Tempestade Tropical

Chovia, mas não fazia frio. Eu liguei a TV. Estavam falando sobre uma tempestade tropical em algum lugar da África. Lembrei que nunca estivemos lá. Que a África não existia para nós, a não ser na música e numa ou noutra iguaria. A sua mãe sabia cozinhar muito bem e eu era sempre a mesma: observava. E você não fazia questão de aprender. Vivia, apenas. Ou fazia de conta.

O seu fazer de conta não me afetava. Doía mais a sua atitude inerte, ou antes, a sua anti-atitude na intimidade. O fazer de conta ainda era uma virtude, porque assim você aparecia para os outros. Mas a anti-atitude era a sua forma mágica de desaparecer para mim.

Pensei que poderia protestar contra o seu silêncio. E se eu atirasse uma pedra na televisão? Em suma, a tempestade tropical destruiu casas, famílias perderam os seus pertences.

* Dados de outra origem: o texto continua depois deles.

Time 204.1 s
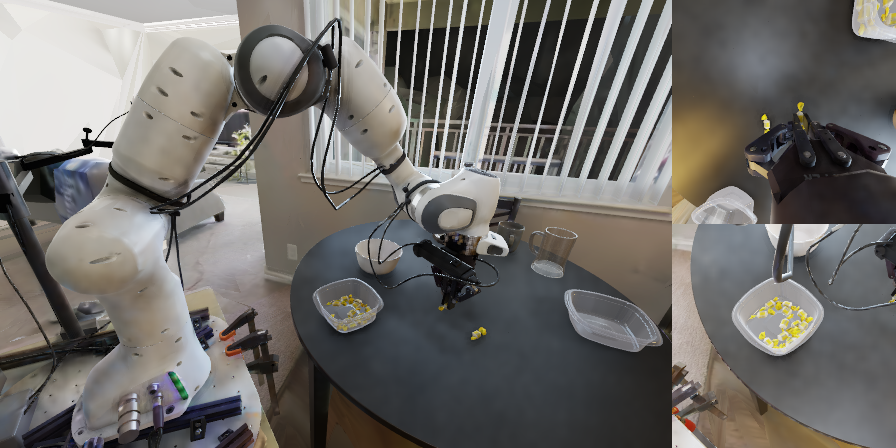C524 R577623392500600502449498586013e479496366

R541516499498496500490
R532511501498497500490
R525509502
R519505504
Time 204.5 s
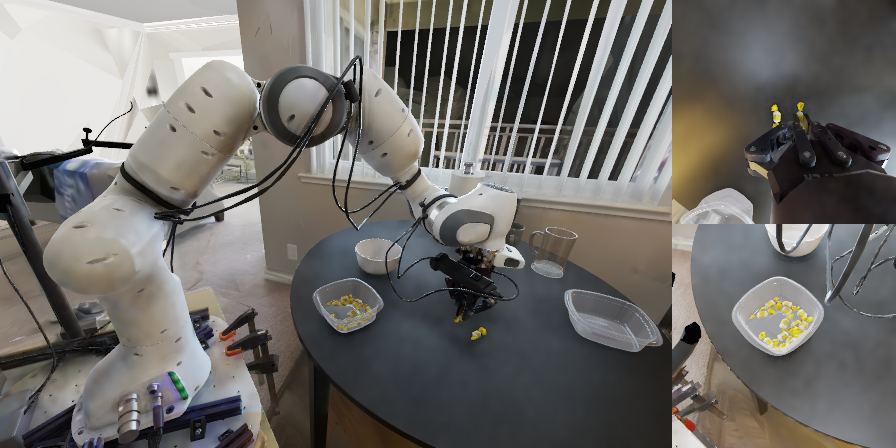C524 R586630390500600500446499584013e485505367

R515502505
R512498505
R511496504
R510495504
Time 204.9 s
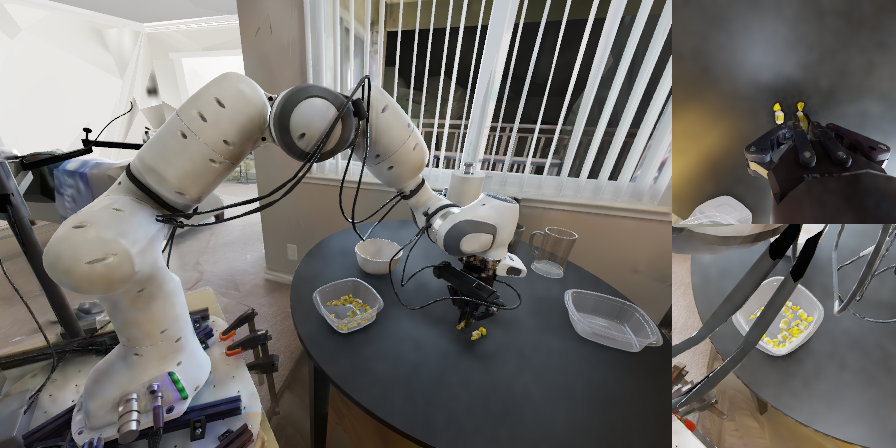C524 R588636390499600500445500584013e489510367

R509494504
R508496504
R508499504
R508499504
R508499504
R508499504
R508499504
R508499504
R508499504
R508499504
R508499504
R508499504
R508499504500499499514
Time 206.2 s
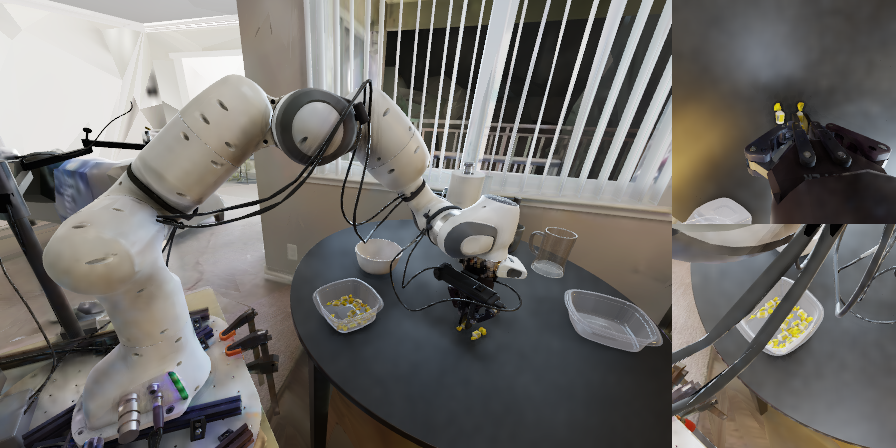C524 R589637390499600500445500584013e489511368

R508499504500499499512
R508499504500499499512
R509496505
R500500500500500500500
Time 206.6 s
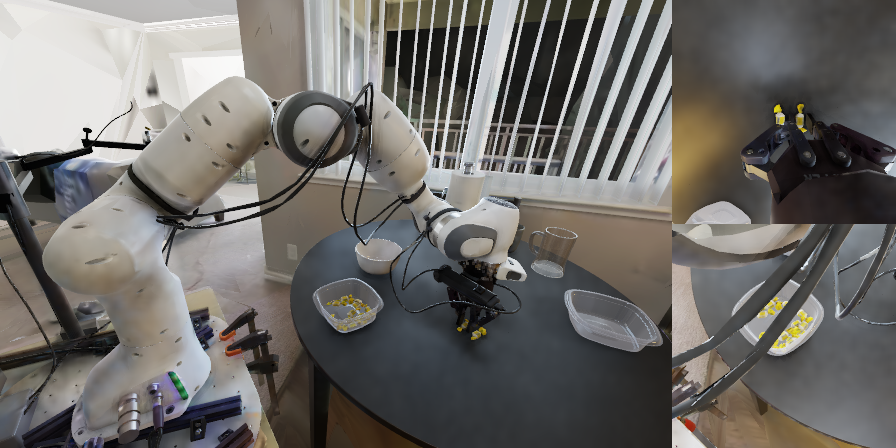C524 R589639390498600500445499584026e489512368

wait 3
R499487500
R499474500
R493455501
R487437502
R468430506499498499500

Achei que era um privilégio “perder” os pertences. Assim já era possível mensurar os resultados de uma trajetória. Perder “tudo” o que se reuniu ao longo de dez, vinte, ou apenas um ou dois anos, ajudava a descobrir se o esforço valia a pena.

Eu não tinha pertences, a não ser as minhas roupas, alguns livros e CDs. Se a nossa casa desaparecesse, não diria ter perdido os meus pertences. Teria vergonha de assumir os meus e não os seus. Nunca no espaço de uma existência eu teria a quantidade de quadros, livros, móveis e objetos que você conseguiu reunir. Somando tudo o que havia na casa, os meus pertences eram apenas uma sombra diante dos seus.

E mesmo assim você preferia desaparecer na sombra do que era meu. Eu acabava tendo que aceitar a imponência silenciosa de um espaço que era seu, sentindo, com isso, que, embora eu pertencesse ao seu mundo, ainda assim me encontrava sozinha.